On and on she ran through the silent streets and the freezing gloom, glimpsing herself run, some madwoman beside herself with panic, frantic knees up, elbows pumping, going every which way and not a one of them the right. Not minding the risk of ice, or skidding on slushy snow, the nasty fall and the broken wrist or leg or worse she was courting. In her peripheral vision she saw Christmas lights coming on, limning gates and fences and hedges, green and silver and yellow, and just beyond these, on the outermost edges of her mind, she feared she saw something else: a black, frozen and crumpled heap lying somewhere she would never get to.
Then she saw more lights, different these ones, not small and twinkly, they were red and blue and flashing. They were travelling in the direction of her parents’ house and slowing as they neared it. Eve ran up to the police car and to the boy in pyjamas on its back seat. He was wet and cold and safe. Someone opened the car door and Billy leapt into her embrace.
He resembled her more than she had known, resembled the boy in The Snowman less than he had thought. This was what Billy’s aborted flight taught them.
✲
In thirty years Billy has gone through his fair share of devices. These days, he speaks through a Toughbook in tablet mode. Eve tells me it’s called that, Toughbook, on account of its resilience; it can survive nasty drops and spills – and Billy. Though, to tell the truth, he’s much less hard on his devices than he used to be, his fingers now so accustomed to the pages and icons that you can scarcely keep up.
Eve keeps up. She is in what she might reasonably expect to be the Indian summer of her life, still full of energy, still overtaking men and women half her age on the sidewalk. These people. Move any slower and they’d stop!
‘Talk me through Billy’s adolescence,’ I say.
‘Oh boy,’ she says. ‘Those were bleak years.’
She remembers nights opening her eyes on her disappointingly dark bedroom, only thirty minutes or an hour lighter than the last time she had opened them, and climbing out of bed because she’d hear Billy up and about, thumping his teenage feet the width and length of the corridor. He could continue like that for hours, it seemed, over miles of corridor. How much further before he reached her wits’ end? So frazzled, in those instants, she didn’t know up from down. Nothing else for it but to wait for the sound of footsteps to recede. Or for sleep to reclaim her first.
He’d started having pain some months before, when he was sixteen, inexpressible, unlocatable pain, and she and Matt had had no rest, taking him to this and that medical department.

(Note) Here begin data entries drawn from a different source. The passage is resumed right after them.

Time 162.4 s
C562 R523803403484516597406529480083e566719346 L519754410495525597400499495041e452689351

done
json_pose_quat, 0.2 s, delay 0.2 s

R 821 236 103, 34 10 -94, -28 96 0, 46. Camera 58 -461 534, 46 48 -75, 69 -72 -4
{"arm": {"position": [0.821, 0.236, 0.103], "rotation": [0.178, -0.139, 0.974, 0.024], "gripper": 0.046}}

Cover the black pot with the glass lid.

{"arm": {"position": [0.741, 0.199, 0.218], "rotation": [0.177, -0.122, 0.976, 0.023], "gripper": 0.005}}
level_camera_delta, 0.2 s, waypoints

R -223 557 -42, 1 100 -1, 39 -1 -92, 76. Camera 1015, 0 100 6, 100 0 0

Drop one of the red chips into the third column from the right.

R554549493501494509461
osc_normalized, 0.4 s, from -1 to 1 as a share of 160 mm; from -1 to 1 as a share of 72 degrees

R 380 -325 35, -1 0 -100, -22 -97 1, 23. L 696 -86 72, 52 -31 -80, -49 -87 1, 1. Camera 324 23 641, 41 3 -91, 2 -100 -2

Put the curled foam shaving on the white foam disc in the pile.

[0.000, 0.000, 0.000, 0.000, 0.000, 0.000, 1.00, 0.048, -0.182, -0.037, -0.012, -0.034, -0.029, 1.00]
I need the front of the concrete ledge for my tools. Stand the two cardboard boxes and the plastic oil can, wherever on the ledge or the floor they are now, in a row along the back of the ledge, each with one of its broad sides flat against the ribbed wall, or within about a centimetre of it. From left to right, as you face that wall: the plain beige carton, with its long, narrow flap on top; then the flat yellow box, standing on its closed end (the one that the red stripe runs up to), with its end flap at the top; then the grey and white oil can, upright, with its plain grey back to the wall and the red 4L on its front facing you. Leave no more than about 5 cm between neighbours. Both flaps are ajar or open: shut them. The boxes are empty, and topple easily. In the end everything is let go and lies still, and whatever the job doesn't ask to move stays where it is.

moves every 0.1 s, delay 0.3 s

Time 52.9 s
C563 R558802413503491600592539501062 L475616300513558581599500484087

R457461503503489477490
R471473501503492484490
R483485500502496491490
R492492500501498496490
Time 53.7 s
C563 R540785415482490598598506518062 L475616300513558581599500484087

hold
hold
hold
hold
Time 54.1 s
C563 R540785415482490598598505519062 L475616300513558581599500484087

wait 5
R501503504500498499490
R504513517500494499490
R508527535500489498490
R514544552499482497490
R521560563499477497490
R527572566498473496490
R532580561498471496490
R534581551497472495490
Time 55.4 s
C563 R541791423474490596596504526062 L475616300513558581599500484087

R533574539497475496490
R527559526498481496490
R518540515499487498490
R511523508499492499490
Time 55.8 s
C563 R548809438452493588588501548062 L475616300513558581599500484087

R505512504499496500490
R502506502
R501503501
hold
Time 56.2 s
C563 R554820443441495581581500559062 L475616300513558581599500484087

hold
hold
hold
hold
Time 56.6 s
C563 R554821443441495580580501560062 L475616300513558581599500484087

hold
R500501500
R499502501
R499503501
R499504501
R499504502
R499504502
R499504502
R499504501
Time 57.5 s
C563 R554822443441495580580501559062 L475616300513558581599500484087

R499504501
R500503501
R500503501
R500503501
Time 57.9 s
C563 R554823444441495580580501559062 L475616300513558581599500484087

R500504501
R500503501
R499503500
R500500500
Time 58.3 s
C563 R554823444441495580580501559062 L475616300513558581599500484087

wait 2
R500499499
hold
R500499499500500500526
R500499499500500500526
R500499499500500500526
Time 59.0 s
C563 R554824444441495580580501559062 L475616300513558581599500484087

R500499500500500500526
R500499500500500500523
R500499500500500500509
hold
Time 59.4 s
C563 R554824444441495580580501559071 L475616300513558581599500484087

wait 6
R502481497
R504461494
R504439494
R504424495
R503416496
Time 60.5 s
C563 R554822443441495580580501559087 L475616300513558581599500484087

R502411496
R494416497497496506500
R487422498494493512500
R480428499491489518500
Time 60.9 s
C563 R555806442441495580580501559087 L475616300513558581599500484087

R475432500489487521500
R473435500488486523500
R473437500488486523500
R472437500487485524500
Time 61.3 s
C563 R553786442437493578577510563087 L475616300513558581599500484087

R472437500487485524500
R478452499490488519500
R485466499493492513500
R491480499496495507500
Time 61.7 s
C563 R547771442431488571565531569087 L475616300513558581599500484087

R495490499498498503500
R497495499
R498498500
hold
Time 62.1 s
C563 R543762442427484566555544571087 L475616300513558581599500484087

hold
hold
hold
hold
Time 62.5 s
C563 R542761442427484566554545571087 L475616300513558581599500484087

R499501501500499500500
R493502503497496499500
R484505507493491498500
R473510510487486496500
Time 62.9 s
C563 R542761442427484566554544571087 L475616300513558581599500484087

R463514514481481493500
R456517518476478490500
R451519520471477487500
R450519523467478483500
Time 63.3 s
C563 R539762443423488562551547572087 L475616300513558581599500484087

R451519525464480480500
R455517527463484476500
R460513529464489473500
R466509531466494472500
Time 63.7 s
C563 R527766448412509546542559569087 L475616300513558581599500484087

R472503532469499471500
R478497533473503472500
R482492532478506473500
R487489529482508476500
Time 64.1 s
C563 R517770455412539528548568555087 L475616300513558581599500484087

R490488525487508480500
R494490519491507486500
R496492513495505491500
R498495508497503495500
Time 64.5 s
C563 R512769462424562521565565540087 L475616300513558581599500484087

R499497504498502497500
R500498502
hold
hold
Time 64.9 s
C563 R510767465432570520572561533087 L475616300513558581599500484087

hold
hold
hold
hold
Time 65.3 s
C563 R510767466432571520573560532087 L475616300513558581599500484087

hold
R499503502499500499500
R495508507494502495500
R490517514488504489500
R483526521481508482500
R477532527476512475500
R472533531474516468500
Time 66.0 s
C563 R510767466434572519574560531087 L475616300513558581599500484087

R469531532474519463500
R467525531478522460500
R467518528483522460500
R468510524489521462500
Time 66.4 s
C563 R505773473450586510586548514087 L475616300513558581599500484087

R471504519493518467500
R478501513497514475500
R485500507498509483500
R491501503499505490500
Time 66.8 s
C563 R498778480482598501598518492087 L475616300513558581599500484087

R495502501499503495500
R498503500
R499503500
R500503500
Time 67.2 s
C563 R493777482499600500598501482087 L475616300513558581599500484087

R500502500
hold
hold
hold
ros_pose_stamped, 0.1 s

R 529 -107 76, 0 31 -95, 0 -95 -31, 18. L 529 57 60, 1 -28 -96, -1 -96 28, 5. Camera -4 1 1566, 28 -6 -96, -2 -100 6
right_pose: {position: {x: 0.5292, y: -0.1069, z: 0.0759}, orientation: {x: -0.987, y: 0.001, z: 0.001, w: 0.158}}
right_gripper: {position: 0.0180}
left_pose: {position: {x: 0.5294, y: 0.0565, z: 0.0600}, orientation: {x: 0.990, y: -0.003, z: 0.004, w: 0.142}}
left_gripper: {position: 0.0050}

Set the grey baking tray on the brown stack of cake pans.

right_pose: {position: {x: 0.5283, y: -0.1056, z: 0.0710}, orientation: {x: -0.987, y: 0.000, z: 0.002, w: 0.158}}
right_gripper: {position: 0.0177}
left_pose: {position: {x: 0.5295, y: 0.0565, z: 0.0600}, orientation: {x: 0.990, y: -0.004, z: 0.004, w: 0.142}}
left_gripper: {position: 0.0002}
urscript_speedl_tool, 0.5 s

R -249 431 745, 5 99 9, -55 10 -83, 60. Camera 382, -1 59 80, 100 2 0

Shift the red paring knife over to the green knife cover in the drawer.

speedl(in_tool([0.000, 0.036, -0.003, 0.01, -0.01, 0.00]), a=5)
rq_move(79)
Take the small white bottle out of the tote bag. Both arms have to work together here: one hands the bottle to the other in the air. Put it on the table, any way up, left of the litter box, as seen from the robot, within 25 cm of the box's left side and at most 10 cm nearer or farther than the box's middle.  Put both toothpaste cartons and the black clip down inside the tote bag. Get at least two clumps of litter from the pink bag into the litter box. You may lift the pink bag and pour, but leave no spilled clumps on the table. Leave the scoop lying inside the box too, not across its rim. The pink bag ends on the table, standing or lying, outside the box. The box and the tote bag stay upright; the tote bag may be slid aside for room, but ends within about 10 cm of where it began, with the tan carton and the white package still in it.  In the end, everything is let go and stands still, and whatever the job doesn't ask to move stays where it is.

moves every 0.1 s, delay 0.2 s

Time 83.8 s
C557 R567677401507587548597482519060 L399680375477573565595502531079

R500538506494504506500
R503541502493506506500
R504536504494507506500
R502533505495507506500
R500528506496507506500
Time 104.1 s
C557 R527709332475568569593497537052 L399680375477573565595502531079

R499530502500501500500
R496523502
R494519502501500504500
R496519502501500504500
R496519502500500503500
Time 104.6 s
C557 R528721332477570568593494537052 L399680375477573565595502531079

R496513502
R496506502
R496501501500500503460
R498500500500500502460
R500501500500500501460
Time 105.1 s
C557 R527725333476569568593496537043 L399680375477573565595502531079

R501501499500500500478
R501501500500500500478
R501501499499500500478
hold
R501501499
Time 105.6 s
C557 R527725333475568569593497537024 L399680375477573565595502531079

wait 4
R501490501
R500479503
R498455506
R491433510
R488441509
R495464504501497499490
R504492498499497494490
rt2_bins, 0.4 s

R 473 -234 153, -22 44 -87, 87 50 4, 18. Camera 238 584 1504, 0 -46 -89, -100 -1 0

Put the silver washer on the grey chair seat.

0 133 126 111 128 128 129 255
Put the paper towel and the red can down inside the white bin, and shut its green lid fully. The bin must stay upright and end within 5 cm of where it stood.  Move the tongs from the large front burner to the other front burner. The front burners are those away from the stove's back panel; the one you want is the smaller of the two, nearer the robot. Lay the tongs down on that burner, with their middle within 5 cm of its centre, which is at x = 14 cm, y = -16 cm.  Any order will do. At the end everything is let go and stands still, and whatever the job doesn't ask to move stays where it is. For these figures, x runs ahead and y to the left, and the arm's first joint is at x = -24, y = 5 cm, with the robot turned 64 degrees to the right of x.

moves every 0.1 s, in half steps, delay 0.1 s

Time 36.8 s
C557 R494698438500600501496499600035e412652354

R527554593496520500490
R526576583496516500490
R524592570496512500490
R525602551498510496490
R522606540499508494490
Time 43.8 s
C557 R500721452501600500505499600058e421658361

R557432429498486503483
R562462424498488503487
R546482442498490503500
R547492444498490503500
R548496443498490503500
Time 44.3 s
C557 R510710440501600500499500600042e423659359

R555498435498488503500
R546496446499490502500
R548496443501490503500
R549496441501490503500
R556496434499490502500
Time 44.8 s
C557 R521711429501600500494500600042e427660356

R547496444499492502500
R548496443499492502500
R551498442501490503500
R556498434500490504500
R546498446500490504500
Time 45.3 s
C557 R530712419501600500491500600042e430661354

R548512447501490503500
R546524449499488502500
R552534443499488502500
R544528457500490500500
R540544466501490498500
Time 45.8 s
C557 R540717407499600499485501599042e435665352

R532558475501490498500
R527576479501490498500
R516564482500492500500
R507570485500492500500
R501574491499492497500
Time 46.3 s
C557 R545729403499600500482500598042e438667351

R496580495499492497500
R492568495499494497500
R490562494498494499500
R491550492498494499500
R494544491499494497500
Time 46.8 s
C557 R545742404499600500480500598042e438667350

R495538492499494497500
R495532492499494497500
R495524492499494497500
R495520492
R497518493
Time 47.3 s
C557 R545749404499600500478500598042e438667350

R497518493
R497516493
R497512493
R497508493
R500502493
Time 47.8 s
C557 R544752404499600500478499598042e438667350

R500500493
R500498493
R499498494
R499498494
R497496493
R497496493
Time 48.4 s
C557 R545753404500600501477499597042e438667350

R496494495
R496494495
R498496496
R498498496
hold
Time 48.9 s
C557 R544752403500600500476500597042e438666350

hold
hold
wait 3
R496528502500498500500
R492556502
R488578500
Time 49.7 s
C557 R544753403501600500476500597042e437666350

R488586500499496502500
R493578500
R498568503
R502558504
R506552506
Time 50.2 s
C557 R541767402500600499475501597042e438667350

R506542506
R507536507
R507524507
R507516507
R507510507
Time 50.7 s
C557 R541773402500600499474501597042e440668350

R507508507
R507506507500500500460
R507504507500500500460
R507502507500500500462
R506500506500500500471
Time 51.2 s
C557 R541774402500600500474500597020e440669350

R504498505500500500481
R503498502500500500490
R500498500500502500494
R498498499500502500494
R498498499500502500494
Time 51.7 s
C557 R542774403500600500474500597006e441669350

It might be his wisdom teeth, they had thought. Or his periodic acid reflux. The dentist’s X-ray, though, had come up blank, as had the Ear, Nose and Throat man’s examinations. The doctors might have hoped Billy’s device could tell them where exactly he was hurting. But Billy didn’t seem to know where to press or point.
The pain was mysterious. It came and went. When it came and stayed it could walk him for hours at night along the corridors or in the kitchen.
Who sleeps much anyway? Eve mused on those exhausting nights. (Aside from Matt, the lucky log.) Not babies who wake in raging tears or young lovers in the throes of passion. Certainly not insomniacs or the elderly. Or those with something on their conscience. Maybe, just maybe, there wasn’t enough sleep in the world to go round. These night thoughts hardly soothed her then, they only caused her to fall even further behind on her fractured sleep. Forget beauty – her sanity sleep was what she needed. But there was never time. Darned if she remembered the last morning she had pushed snooze.
To think she had once feared a life of boredom.